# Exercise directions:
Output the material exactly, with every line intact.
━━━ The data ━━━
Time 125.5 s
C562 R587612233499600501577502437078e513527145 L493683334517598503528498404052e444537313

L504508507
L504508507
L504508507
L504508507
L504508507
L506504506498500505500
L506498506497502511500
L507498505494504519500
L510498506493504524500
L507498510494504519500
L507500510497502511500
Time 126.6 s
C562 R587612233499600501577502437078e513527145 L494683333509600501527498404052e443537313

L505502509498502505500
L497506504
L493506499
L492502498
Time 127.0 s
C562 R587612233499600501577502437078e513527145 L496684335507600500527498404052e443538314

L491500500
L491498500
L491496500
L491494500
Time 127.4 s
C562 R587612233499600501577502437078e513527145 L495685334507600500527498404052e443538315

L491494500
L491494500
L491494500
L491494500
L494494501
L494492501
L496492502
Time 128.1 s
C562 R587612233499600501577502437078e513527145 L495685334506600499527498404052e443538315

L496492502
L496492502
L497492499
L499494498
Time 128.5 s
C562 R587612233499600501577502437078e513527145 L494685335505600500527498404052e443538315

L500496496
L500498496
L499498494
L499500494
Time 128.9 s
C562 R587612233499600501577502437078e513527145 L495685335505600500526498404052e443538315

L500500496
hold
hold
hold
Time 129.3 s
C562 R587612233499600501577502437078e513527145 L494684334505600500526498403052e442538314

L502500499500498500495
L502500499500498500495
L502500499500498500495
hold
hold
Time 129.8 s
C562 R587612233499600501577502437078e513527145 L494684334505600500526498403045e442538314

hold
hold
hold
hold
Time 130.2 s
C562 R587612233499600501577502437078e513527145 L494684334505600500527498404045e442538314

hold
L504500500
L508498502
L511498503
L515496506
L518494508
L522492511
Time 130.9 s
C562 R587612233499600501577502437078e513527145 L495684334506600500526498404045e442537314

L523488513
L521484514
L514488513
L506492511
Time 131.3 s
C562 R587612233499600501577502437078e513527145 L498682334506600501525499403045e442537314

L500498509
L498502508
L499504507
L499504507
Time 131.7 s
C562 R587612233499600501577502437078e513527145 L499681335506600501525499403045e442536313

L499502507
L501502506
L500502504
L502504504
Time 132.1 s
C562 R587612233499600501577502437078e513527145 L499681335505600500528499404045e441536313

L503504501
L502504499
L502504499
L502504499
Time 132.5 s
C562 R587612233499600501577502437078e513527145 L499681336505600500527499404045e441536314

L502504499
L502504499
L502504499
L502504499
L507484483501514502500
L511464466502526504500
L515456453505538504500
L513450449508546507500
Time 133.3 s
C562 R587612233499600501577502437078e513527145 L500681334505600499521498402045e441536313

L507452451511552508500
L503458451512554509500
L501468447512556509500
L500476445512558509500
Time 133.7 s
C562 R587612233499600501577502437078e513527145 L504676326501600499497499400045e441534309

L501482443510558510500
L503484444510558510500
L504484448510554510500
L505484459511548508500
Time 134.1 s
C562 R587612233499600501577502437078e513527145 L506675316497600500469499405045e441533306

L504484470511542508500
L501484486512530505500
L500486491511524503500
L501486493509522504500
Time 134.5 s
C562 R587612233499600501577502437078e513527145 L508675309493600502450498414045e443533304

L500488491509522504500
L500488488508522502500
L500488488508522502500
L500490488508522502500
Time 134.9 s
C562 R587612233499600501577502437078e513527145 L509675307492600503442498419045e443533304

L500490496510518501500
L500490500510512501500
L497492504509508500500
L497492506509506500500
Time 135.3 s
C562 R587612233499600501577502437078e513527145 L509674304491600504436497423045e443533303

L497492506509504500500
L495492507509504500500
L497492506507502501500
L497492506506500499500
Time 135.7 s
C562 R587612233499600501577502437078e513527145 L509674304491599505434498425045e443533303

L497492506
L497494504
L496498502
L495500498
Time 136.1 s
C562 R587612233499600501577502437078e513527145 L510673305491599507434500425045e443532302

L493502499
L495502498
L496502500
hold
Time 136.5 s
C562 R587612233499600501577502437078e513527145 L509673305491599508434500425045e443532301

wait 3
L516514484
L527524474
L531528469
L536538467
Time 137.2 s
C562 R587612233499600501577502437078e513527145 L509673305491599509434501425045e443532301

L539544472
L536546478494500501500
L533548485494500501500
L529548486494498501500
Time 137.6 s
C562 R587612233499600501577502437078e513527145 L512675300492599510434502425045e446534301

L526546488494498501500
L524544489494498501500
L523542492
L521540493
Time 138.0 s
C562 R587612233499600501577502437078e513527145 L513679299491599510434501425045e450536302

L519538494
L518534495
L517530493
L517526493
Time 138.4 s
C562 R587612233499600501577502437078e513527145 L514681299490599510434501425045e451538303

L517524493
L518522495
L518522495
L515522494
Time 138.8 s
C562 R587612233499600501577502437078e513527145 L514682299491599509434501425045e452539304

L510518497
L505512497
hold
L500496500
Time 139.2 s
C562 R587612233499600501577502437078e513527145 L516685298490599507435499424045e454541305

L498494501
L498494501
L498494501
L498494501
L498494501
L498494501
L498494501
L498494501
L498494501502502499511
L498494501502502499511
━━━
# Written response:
Time 125.5 s
C562 R587612233499600501577502437078e513527145 L493683334517598503528498404052e444537313

L504508507
L504508507
L504508507
L504508507
L504508507
L506504506498500505500
L506498506497502511500
L507498505494504519500
L510498506493504524500
L507498510494504519500
L507500510497502511500
Time 126.6 s
C562 R587612233499600501577502437078e513527145 L494683333509600501527498404052e443537313

L505502509498502505500
L497506504
L493506499
L492502498
Time 127.0 s
C562 R587612233499600501577502437078e513527145 L496684335507600500527498404052e443538314

L491500500
L491498500
L491496500
L491494500
Time 127.4 s
C562 R587612233499600501577502437078e513527145 L495685334507600500527498404052e443538315

L491494500
L491494500
L491494500
L491494500
L494494501
L494492501
L496492502
Time 128.1 s
C562 R587612233499600501577502437078e513527145 L495685334506600499527498404052e443538315

L496492502
L496492502
L497492499
L499494498
Time 128.5 s
C562 R587612233499600501577502437078e513527145 L494685335505600500527498404052e443538315

L500496496
L500498496
L499498494
L499500494
Time 128.9 s
C562 R587612233499600501577502437078e513527145 L495685335505600500526498404052e443538315

L500500496
hold
hold
hold
Time 129.3 s
C562 R587612233499600501577502437078e513527145 L494684334505600500526498403052e442538314

L502500499500498500495
L502500499500498500495
L502500499500498500495
hold
hold
Time 129.8 s
C562 R587612233499600501577502437078e513527145 L494684334505600500526498403045e442538314

hold
hold
hold
hold
Time 130.2 s
C562 R587612233499600501577502437078e513527145 L494684334505600500527498404045e442538314

hold
L504500500
L508498502
L511498503
L515496506
L518494508
L522492511
Time 130.9 s
C562 R587612233499600501577502437078e513527145 L495684334506600500526498404045e442537314

L523488513
L521484514
L514488513
L506492511
Time 131.3 s
C562 R587612233499600501577502437078e513527145 L498682334506600501525499403045e442537314

L500498509
L498502508
L499504507
L499504507
Time 131.7 s
C562 R587612233499600501577502437078e513527145 L499681335506600501525499403045e442536313

L499502507
L501502506
L500502504
L502504504
Time 132.1 s
C562 R587612233499600501577502437078e513527145 L499681335505600500528499404045e441536313

L503504501
L502504499
L502504499
L502504499
Time 132.5 s
C562 R587612233499600501577502437078e513527145 L499681336505600500527499404045e441536314

L502504499
L502504499
L502504499
L502504499
L507484483501514502500
L511464466502526504500
L515456453505538504500
L513450449508546507500
Time 133.3 s
C562 R587612233499600501577502437078e513527145 L500681334505600499521498402045e441536313

L507452451511552508500
L503458451512554509500
L501468447512556509500
L500476445512558509500
Time 133.7 s
C562 R587612233499600501577502437078e513527145 L504676326501600499497499400045e441534309

L501482443510558510500
L503484444510558510500
L504484448510554510500
L505484459511548508500
Time 134.1 s
C562 R587612233499600501577502437078e513527145 L506675316497600500469499405045e441533306

L504484470511542508500
L501484486512530505500
L500486491511524503500
L501486493509522504500
Time 134.5 s
C562 R587612233499600501577502437078e513527145 L508675309493600502450498414045e443533304

L500488491509522504500
L500488488508522502500
L500488488508522502500
L500490488508522502500
Time 134.9 s
C562 R587612233499600501577502437078e513527145 L509675307492600503442498419045e443533304

L500490496510518501500
L500490500510512501500
L497492504509508500500
L497492506509506500500
Time 135.3 s
C562 R587612233499600501577502437078e513527145 L509674304491600504436497423045e443533303

L497492506509504500500
L495492507509504500500
L497492506507502501500
L497492506506500499500
Time 135.7 s
C562 R587612233499600501577502437078e513527145 L509674304491599505434498425045e443533303

L497492506
L497494504
L496498502
L495500498
Time 136.1 s
C562 R587612233499600501577502437078e513527145 L510673305491599507434500425045e443532302

L493502499
L495502498
L496502500
hold
Time 136.5 s
C562 R587612233499600501577502437078e513527145 L509673305491599508434500425045e443532301

wait 3
L516514484
L527524474
L531528469
L536538467
Time 137.2 s
C562 R587612233499600501577502437078e513527145 L509673305491599509434501425045e443532301

L539544472
L536546478494500501500
L533548485494500501500
L529548486494498501500
Time 137.6 s
C562 R587612233499600501577502437078e513527145 L512675300492599510434502425045e446534301

L526546488494498501500
L524544489494498501500
L523542492
L521540493
Time 138.0 s
C562 R587612233499600501577502437078e513527145 L513679299491599510434501425045e450536302

L519538494
L518534495
L517530493
L517526493
Time 138.4 s
C562 R587612233499600501577502437078e513527145 L514681299490599510434501425045e451538303

L517524493
L518522495
L518522495
L515522494
Time 138.8 s
C562 R587612233499600501577502437078e513527145 L514682299491599509434501425045e452539304

L510518497
L505512497
hold
L500496500
Time 139.2 s
C562 R587612233499600501577502437078e513527145 L516685298490599507435499424045e454541305

L498494501
L498494501
L498494501
L498494501
L498494501
L498494501
L498494501
L498494501
L498494501502502499511
L498494501502502499511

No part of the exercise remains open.